Multilayer Plasmonic Biosensor with Enhanced Evanescent Field Confinement for Early Detection of Blood Cancer
摘要
In this study, we developed and optimized a surface plasmon resonance (SPR) biosensor to detect blood cancer biomarkers. The sensor was studied with different metallic layers of silver (Ag), gold (Au), copper (Cu), and aluminum (Al), and dielectric substrates BK7, K5, and BAK1. To improve the performance of the sensor, functional layers of silver arsenic sulfide (Ag₃AsS₃), silver gallium sulfide (AgGaS₂), and aluminum antimonide (AlSb) were considered on top of the metallic films. Sensitivity, quality factor (QF), detection accuracy (DA), and full-width-at-half-maximum (FWHM) sensor characteristics were studied based on the angular interrogation method using a transfer matrix approach at a wavelength of 633 nm. The optimized configuration: BK7–Ag (54 nm)–Ag₃AsS₃ (1 nm)–AgGaS₂ (3 nm)–AlSb (2*0.53 nm)–analyte exhibited significantly improved characteristics, with a sensitivity of 398.1°/RIU, a QF of 142.45 RIU⁻¹, and superior DA of 1.994; when compared to conventional metallic configurations.

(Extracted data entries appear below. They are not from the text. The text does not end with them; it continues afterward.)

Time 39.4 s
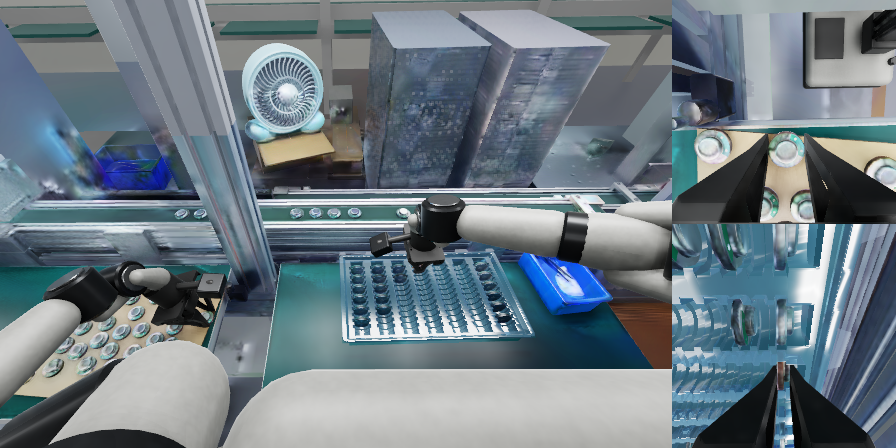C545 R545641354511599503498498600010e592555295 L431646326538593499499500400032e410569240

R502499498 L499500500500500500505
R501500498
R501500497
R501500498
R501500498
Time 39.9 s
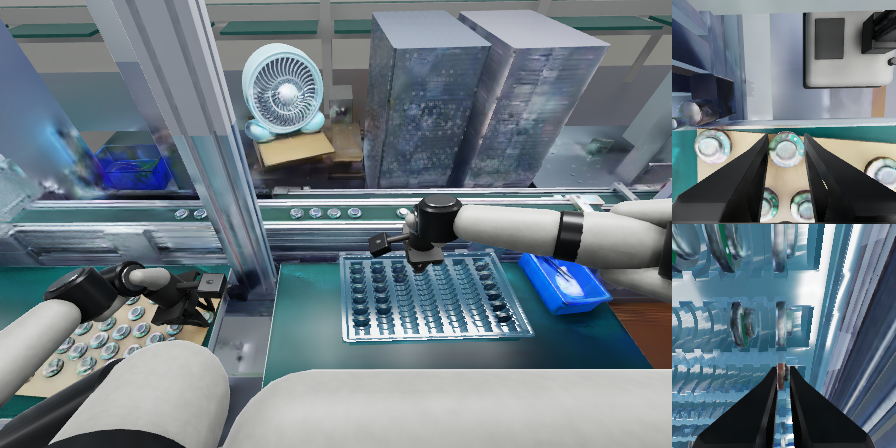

The utilization of noble metals in combination with chalcogenide and antimonide materials results in a magnified field confinement and sharper resonance. The biosensor demonstrated potential for early-stage detection of leukemia and for further exploration in biomedical sensing and drilling down in healthcare diagnostics. This study is completely based on numerical simulations performed via transfer-matrix method (TMM) in MATLAB.